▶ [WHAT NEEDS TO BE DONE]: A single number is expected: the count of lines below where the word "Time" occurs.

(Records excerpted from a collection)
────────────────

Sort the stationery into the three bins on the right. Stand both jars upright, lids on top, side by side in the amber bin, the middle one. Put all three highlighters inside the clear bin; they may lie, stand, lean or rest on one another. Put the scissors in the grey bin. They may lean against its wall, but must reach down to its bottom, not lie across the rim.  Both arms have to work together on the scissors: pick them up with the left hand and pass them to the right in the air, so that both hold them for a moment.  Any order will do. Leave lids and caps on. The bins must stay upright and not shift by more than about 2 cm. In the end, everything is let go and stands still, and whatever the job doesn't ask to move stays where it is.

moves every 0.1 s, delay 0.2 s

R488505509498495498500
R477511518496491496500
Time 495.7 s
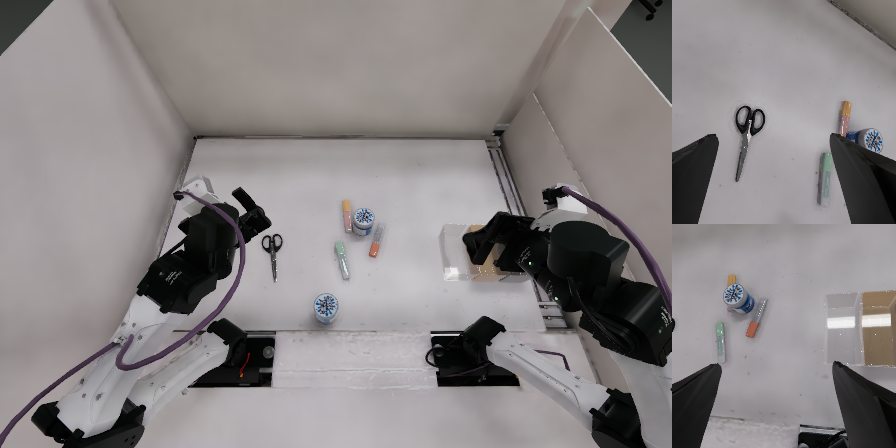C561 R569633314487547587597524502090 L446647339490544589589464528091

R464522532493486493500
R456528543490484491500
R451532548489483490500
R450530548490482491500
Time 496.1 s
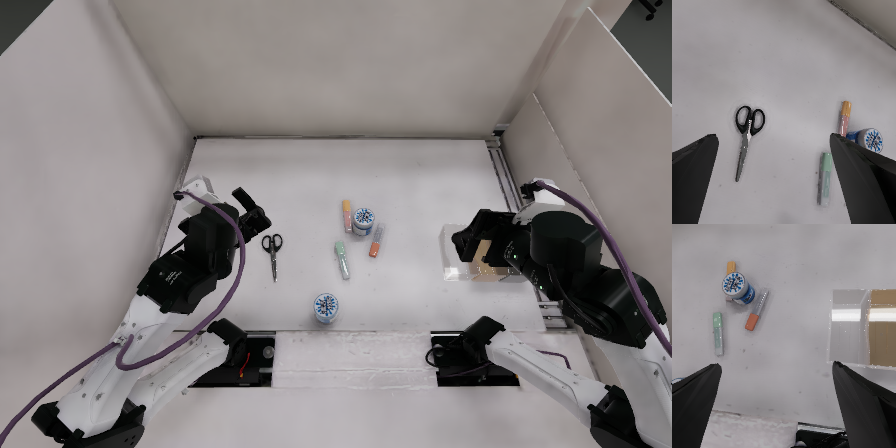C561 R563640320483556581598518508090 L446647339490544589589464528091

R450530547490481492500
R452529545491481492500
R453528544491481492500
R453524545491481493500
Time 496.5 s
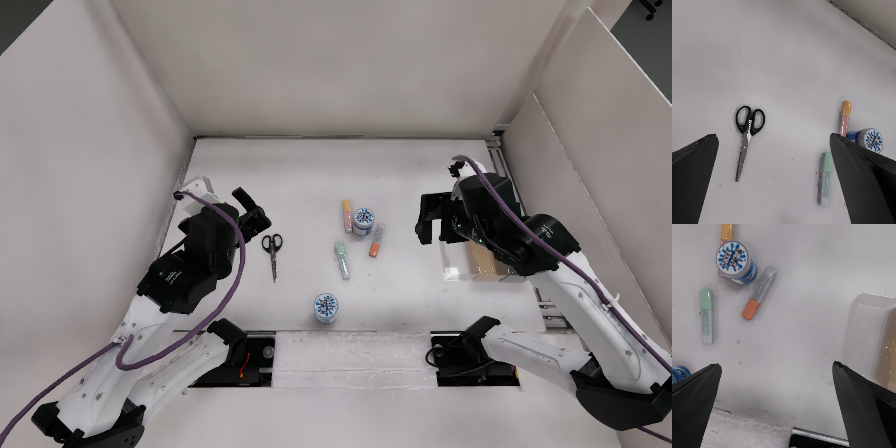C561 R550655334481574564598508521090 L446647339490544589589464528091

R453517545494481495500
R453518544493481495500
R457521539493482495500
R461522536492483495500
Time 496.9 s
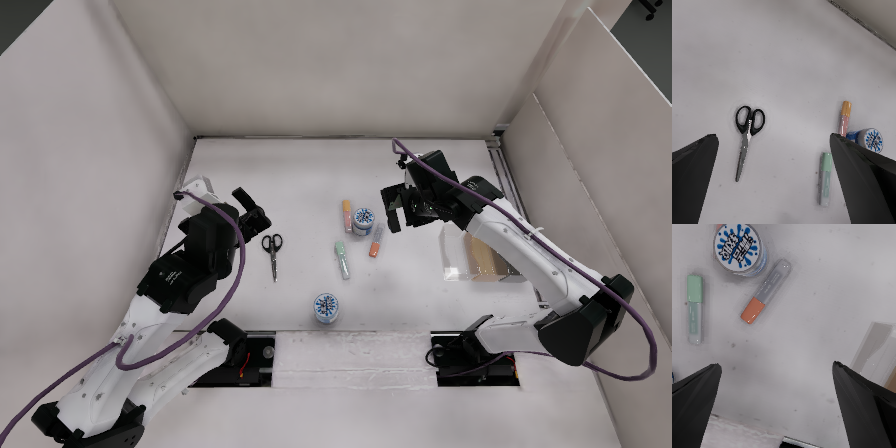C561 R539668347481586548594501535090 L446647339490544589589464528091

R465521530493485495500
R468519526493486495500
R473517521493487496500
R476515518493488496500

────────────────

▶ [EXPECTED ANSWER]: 4